With a spatial index (kd-tree or ball tree), the complexity is \(O(n \log n)\). Without one (brute force): \(O(n^2)\). The algorithm is deterministic given \(\varepsilon\) and minPts: no random initialization.

DBSCAN vs K-means on non-spherical data

Three panels showing the true cluster structure, K-means assignment and DBSCAN assignment on two-moon shaped data

K-means forces a Voronoi partition: it draws a straight boundary between the two moons and misclassifies half of each. DBSCAN follows the density of each moon and correctly recovers both curved clusters.

Choosing \(\varepsilon\) and minPts

minPts

A common rule of thumb: minPts \(\geq\) dimensionality + 1, typically set to 4 or 5 for 2D data, and increasing with dimensionality. Higher minPts makes the algorithm more robust to noise but may miss small clusters.

\(\varepsilon\): the k-distance plot

For each point, compute the distance to its \(k\)-th nearest neighbor (\(k\) = minPts - 1). Sort these distances in descending order and plot them. The “elbow” of this k-distance plot suggests a good \(\varepsilon\): below the elbow, most points are core; above it, most are noise.

k-distance plot showing sorted distances to the k-th nearest neighbor with the elbow indicating the optimal epsilon

The steep drop in the sorted k-distances marks the boundary between core and noise points. The red dashed line at \(\varepsilon=0.3\) is where the elbow occurs.

When DBSCAN fails

DBSCAN assumes clusters have uniform density. It struggles when:

  • Clusters of varying density: a single \(\varepsilon\) may be too small for sparse clusters (they fragment into noise) and too large for dense ones (they merge). HDBSCAN (hierarchical DBSCAN) addresses this by building a hierarchy of density levels.
  • High dimensions: the curse of dimensionality makes all points roughly equidistant, so no single \(\varepsilon\) separates dense from sparse regions. DBSCAN loses its meaning beyond \(d \approx 10\)-15 features.
  • Very large datasets: even with spatial indexing, \(\varepsilon\)-neighborhood queries can be slow in high dimensions.

⚠️ DBSCAN cluster labels are not stable across runs with different parameters

DBSCAN is deterministic given \(\varepsilon\) and minPts, but the cluster labels (which cluster gets label 1, 2, etc.) can differ between implementations or runs on reordered data. Border points that fall within \(\varepsilon\) of multiple clusters are assigned to whichever core point is processed first.

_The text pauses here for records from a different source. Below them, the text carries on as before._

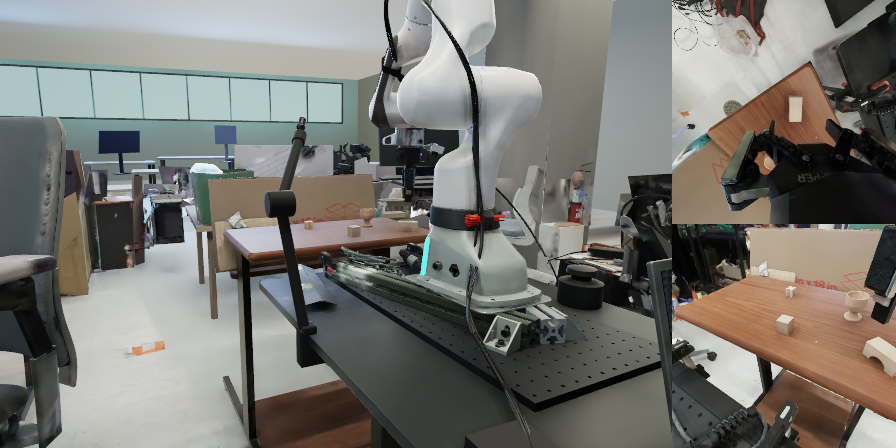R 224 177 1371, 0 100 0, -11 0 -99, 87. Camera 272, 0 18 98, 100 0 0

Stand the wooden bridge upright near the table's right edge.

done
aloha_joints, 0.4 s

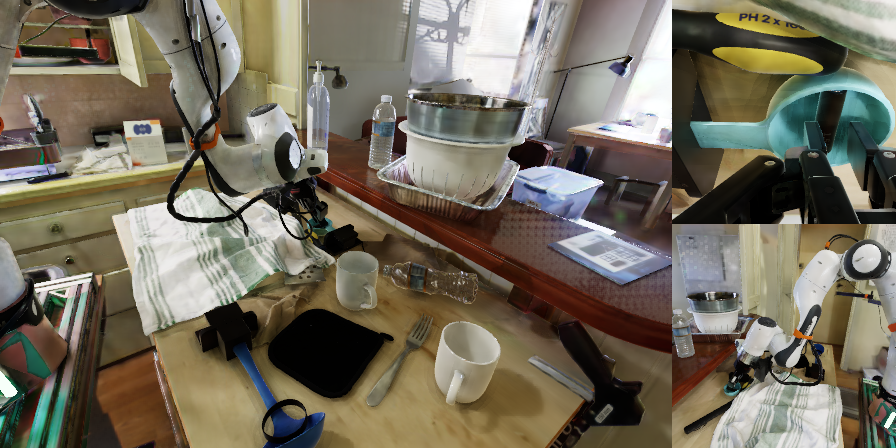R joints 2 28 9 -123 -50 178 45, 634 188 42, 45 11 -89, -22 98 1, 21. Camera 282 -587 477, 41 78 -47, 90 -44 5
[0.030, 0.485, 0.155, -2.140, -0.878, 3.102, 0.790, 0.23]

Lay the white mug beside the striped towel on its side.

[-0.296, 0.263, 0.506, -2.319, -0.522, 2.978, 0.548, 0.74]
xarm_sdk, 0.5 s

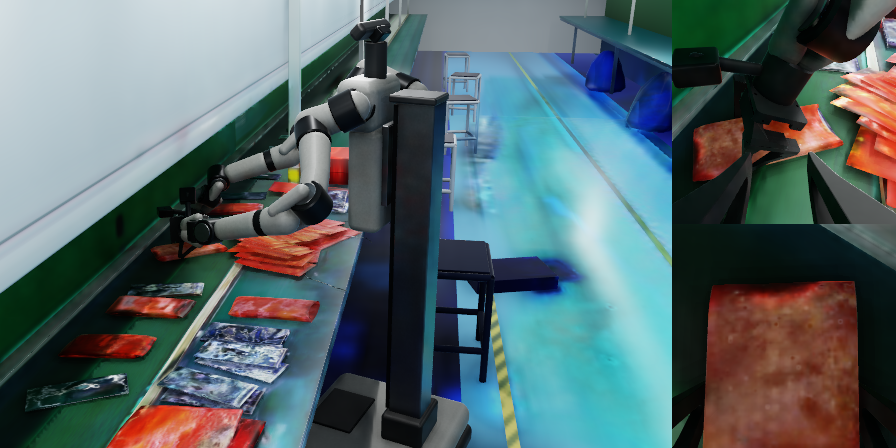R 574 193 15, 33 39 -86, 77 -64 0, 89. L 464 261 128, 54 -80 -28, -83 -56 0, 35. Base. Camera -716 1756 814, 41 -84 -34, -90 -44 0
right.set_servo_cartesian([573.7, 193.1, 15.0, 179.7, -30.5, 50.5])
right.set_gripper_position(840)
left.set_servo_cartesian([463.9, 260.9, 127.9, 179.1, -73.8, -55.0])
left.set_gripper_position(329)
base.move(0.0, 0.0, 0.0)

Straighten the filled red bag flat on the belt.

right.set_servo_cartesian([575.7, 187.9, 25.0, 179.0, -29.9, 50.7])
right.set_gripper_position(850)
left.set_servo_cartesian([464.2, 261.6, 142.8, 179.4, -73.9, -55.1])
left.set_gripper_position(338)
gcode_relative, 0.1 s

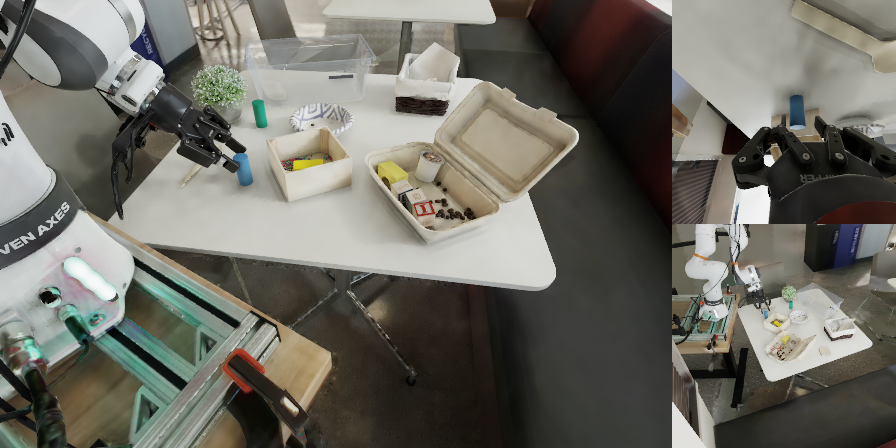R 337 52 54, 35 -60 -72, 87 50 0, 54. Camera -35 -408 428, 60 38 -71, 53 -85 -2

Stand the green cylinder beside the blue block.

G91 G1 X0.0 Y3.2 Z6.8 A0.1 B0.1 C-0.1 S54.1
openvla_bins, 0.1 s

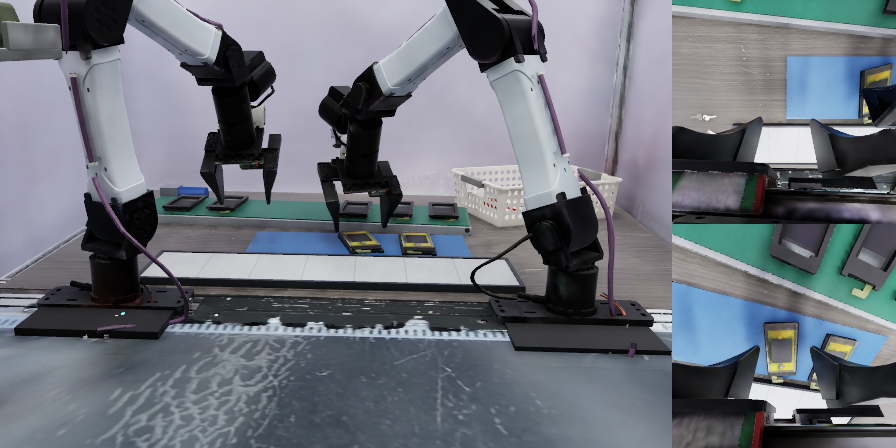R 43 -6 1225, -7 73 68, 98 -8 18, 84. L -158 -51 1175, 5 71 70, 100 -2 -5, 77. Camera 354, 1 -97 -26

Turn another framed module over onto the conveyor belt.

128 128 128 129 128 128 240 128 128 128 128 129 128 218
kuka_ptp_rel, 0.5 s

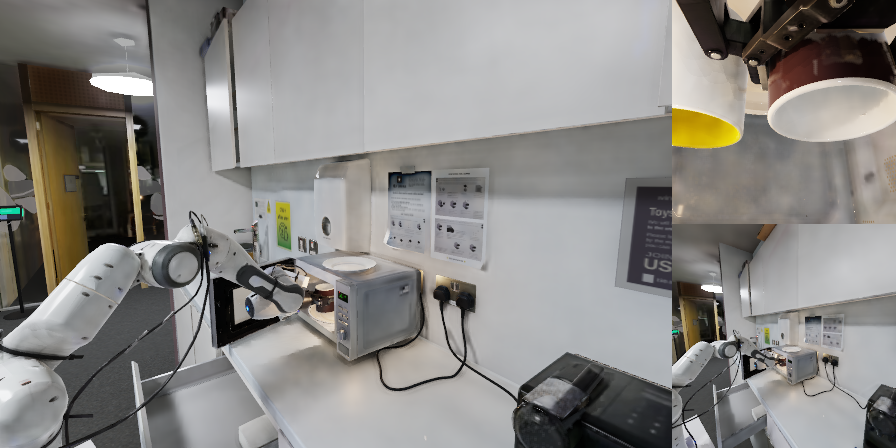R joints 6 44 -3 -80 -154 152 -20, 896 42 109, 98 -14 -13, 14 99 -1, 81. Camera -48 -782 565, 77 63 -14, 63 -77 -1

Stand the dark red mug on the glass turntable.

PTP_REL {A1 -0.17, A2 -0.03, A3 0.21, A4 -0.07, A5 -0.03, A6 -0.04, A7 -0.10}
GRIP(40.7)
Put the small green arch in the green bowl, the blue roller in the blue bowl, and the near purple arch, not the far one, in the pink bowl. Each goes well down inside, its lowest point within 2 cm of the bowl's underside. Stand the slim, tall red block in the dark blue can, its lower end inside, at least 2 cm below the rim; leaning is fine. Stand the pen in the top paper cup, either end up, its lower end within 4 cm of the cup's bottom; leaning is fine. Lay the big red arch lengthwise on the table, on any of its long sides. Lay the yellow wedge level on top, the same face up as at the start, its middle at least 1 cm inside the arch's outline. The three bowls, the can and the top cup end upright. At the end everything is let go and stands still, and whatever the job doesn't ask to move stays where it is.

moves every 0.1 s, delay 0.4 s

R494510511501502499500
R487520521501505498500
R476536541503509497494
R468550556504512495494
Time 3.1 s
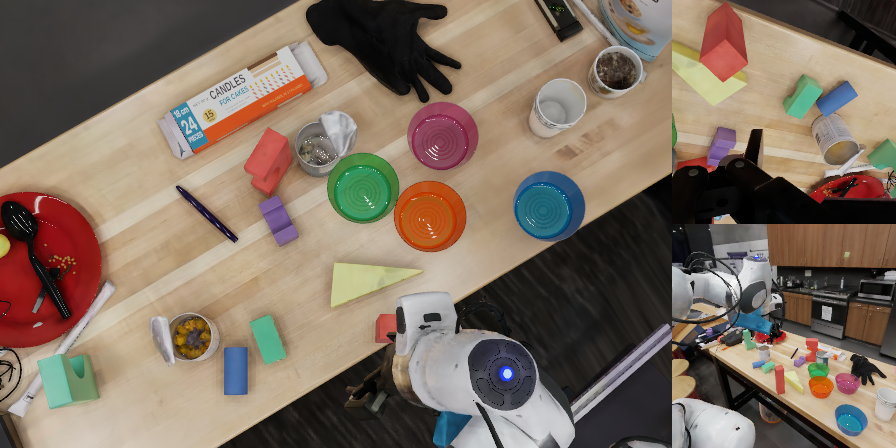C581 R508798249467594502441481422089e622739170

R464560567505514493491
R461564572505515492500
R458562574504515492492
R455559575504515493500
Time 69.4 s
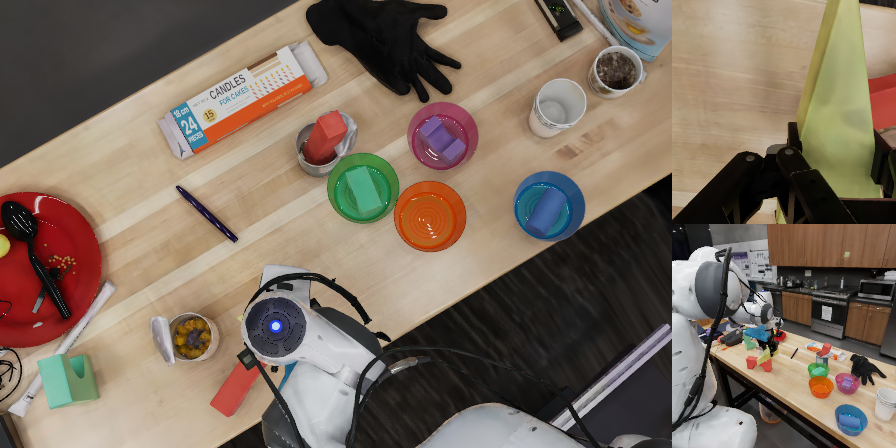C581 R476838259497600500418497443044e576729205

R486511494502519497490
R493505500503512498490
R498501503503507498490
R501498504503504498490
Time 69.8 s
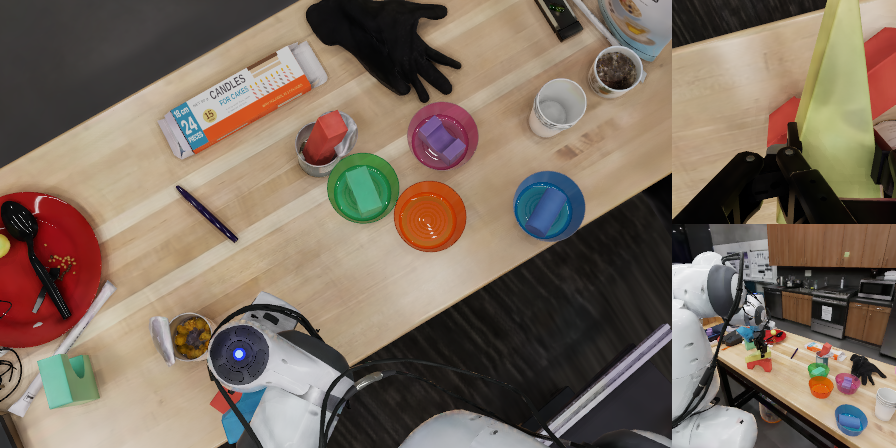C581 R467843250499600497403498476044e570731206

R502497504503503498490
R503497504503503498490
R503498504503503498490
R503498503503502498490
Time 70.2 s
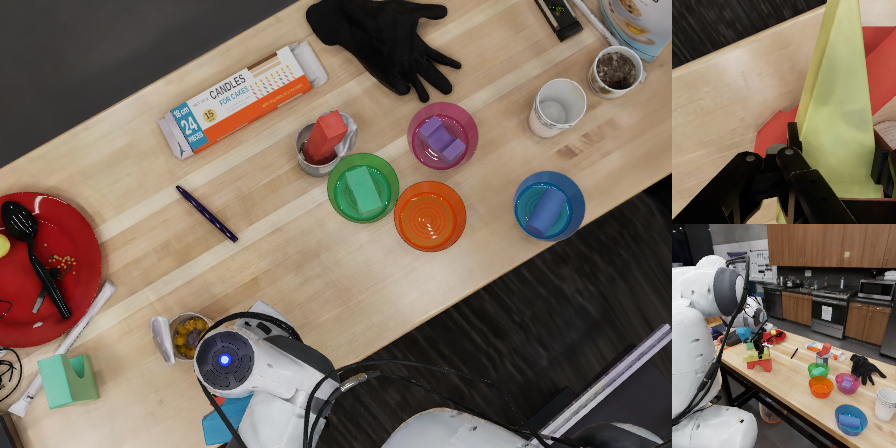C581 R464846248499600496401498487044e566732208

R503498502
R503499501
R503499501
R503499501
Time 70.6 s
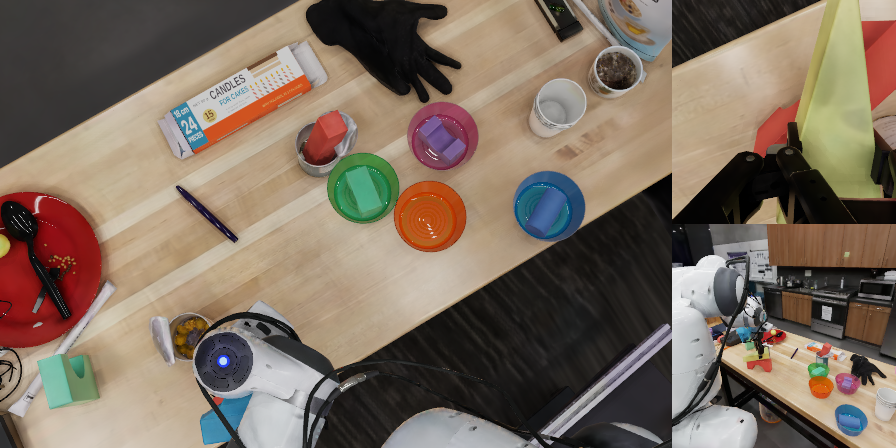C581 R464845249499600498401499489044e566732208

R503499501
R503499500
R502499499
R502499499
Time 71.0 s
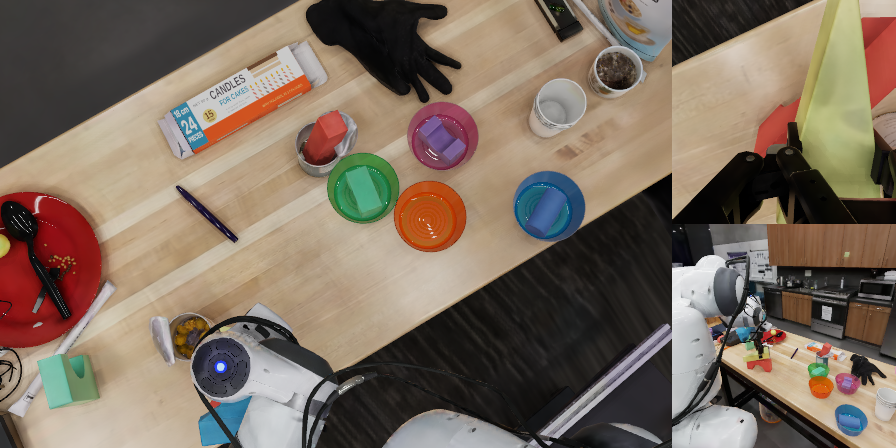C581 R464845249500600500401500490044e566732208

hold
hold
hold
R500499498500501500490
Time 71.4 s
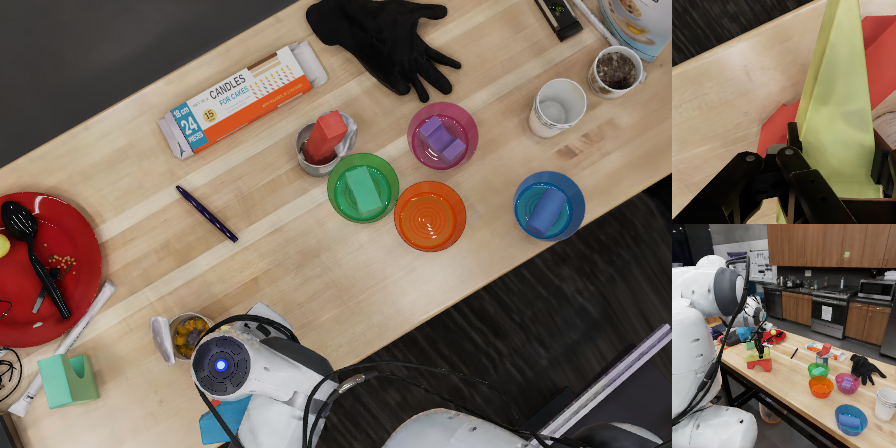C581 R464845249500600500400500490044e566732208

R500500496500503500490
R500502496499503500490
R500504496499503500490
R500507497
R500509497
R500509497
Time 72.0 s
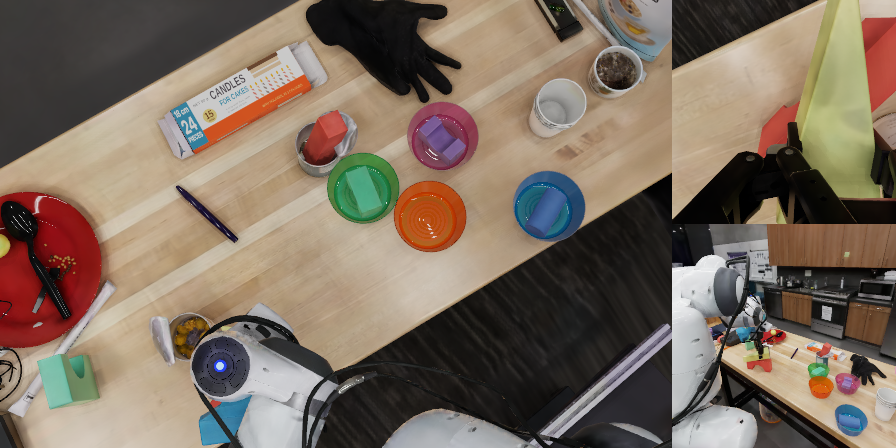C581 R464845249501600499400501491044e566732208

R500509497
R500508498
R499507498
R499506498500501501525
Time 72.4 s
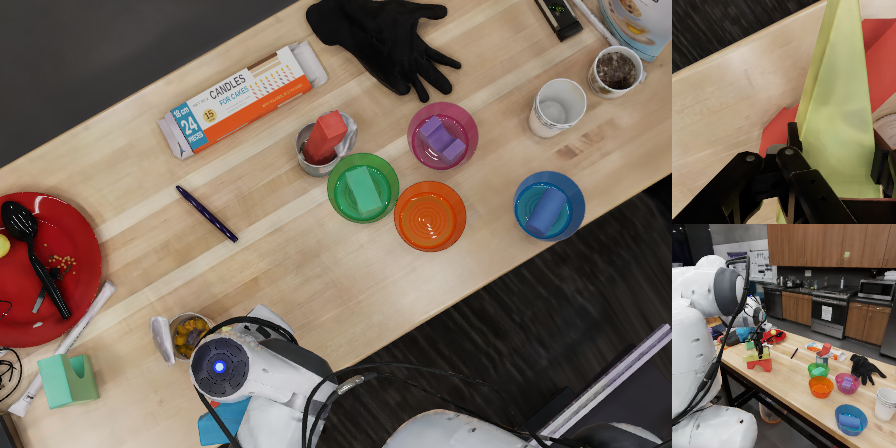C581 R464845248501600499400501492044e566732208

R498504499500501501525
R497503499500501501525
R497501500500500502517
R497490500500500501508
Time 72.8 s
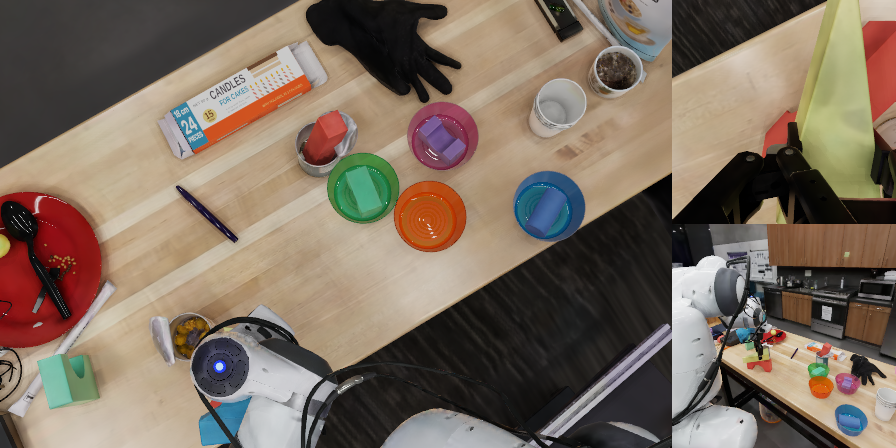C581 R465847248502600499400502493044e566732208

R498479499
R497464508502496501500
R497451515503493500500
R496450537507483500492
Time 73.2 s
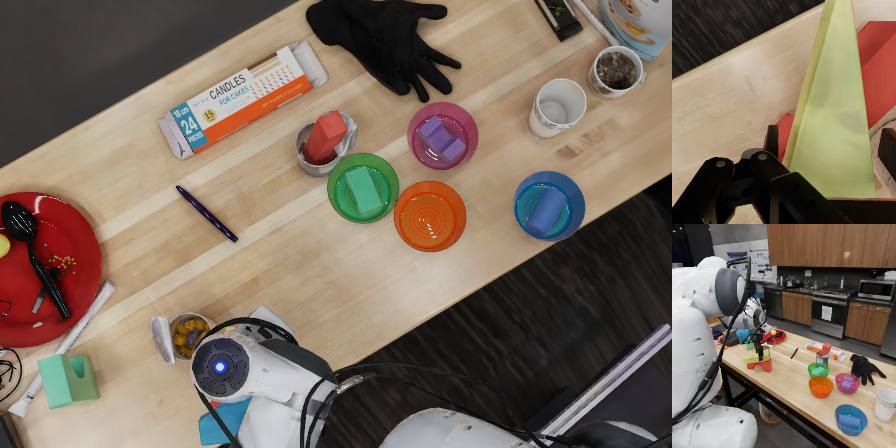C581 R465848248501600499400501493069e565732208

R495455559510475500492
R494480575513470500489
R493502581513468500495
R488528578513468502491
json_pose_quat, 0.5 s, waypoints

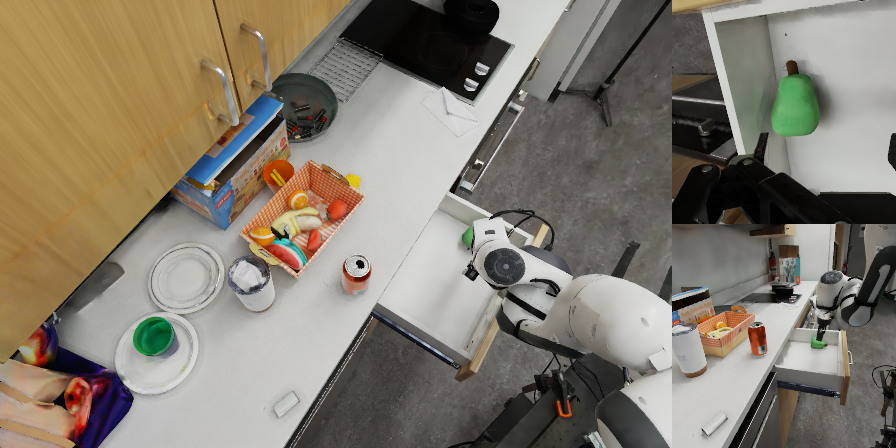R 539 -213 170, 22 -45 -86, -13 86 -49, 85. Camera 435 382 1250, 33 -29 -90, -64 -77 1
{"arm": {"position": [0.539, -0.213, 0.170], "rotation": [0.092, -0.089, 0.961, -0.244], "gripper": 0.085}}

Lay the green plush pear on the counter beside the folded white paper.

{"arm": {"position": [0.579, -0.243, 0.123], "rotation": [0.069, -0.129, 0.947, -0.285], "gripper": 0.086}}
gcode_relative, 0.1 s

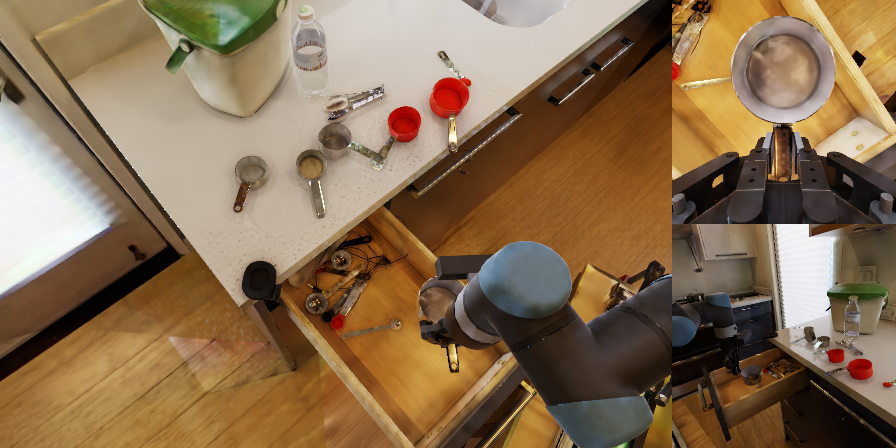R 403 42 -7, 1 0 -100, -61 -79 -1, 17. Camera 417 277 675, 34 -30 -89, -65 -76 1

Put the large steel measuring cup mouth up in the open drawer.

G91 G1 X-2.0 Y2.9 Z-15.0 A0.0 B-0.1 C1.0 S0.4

More importantly: small changes in \(\varepsilon\) can cause large changes in the clustering. Always try a range of \(\varepsilon\) values near the k-distance elbow and check that results are stable. A result that changes completely with a 10% change in \(\varepsilon\) is not trustworthy.

💡 DBSCAN in R

library(dbscan)

# k-distance plot to choose epsilon
kNNdistplot(X, k=4)
abline(h=0.3, col="red", lty=2)

# Fit DBSCAN
db <- dbscan(X, eps=0.3, minPts=5)
db$cluster   # 0 = noise, 1,2,... = clusters
table(db$cluster)

# Plot results
plot(X, col=db$cluster+1, pch=20)

# HDBSCAN (handles varying density)
hdb <- hdbscan(X, minPts=5)
plot(hdb$hc)   # dendrogram of condensed cluster tree

# LOF (Local Outlier Factor): continuous density-based anomaly score
lof_scores <- lof(X, minPts=5)
plot(X, col=ifelse(lof_scores > 2, "red","black"), pch=20)